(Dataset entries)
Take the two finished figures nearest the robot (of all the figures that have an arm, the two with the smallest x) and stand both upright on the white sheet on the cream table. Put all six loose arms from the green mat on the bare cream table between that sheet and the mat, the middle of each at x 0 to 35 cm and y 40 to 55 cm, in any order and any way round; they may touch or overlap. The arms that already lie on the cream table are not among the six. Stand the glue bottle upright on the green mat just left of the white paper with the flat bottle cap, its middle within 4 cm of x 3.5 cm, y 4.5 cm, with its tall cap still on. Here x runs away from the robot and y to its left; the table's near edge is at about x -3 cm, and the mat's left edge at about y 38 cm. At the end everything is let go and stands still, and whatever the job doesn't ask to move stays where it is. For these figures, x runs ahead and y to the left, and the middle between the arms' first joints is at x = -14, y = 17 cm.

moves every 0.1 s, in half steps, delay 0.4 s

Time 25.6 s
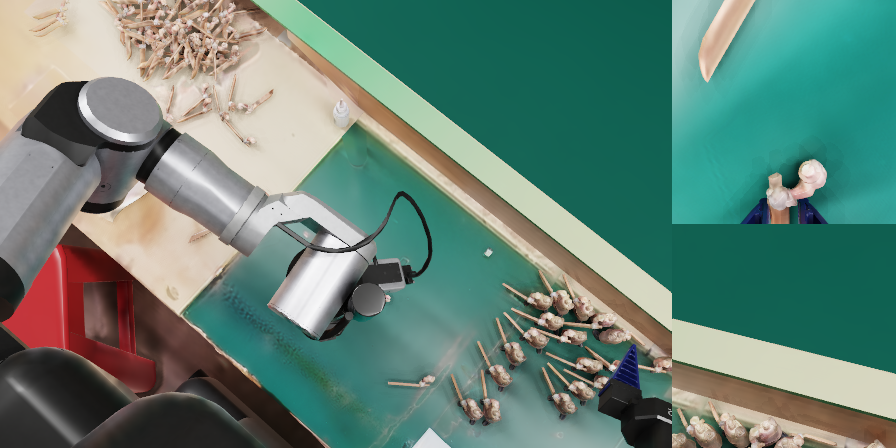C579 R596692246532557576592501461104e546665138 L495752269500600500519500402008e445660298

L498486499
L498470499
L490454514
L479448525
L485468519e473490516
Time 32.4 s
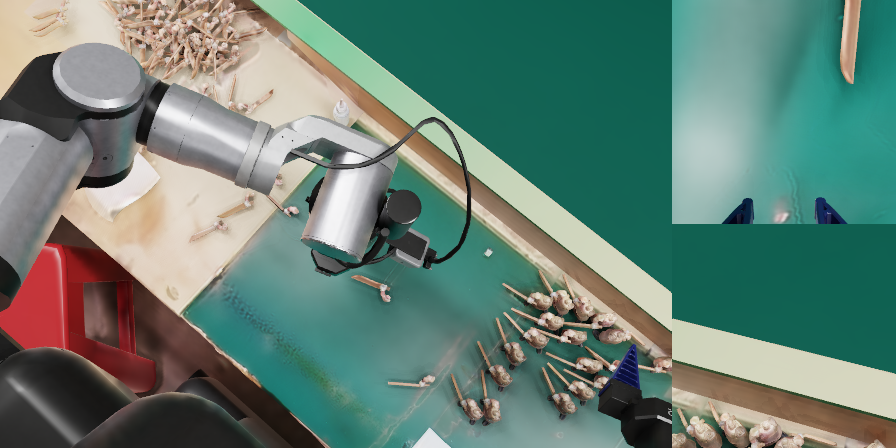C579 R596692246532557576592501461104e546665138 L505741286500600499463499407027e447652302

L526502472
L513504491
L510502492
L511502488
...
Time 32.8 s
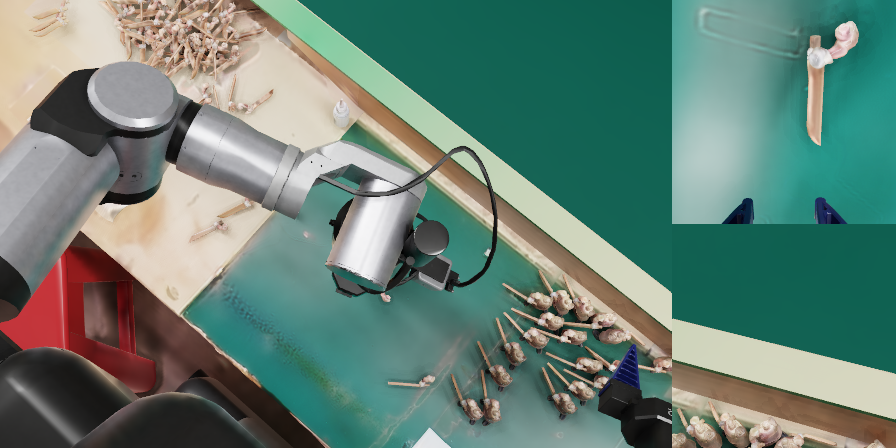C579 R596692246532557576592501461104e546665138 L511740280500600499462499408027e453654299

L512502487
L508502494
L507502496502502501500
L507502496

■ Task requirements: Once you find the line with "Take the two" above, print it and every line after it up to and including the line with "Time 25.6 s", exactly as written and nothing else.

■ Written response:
Take the two finished figures nearest the robot (of all the figures that have an arm, the two with the smallest x) and stand both upright on the white sheet on the cream table. Put all six loose arms from the green mat on the bare cream table between that sheet and the mat, the middle of each at x 0 to 35 cm and y 40 to 55 cm, in any order and any way round; they may touch or overlap. The arms that already lie on the cream table are not among the six. Stand the glue bottle upright on the green mat just left of the white paper with the flat bottle cap, its middle within 4 cm of x 3.5 cm, y 4.5 cm, with its tall cap still on. Here x runs away from the robot and y to its left; the table's near edge is at about x -3 cm, and the mat's left edge at about y 38 cm. At the end everything is let go and stands still, and whatever the job doesn't ask to move stays where it is. For these figures, x runs ahead and y to the left, and the middle between the arms' first joints is at x = -14, y = 17 cm.

moves every 0.1 s, in half steps, delay 0.4 s

Time 25.6 s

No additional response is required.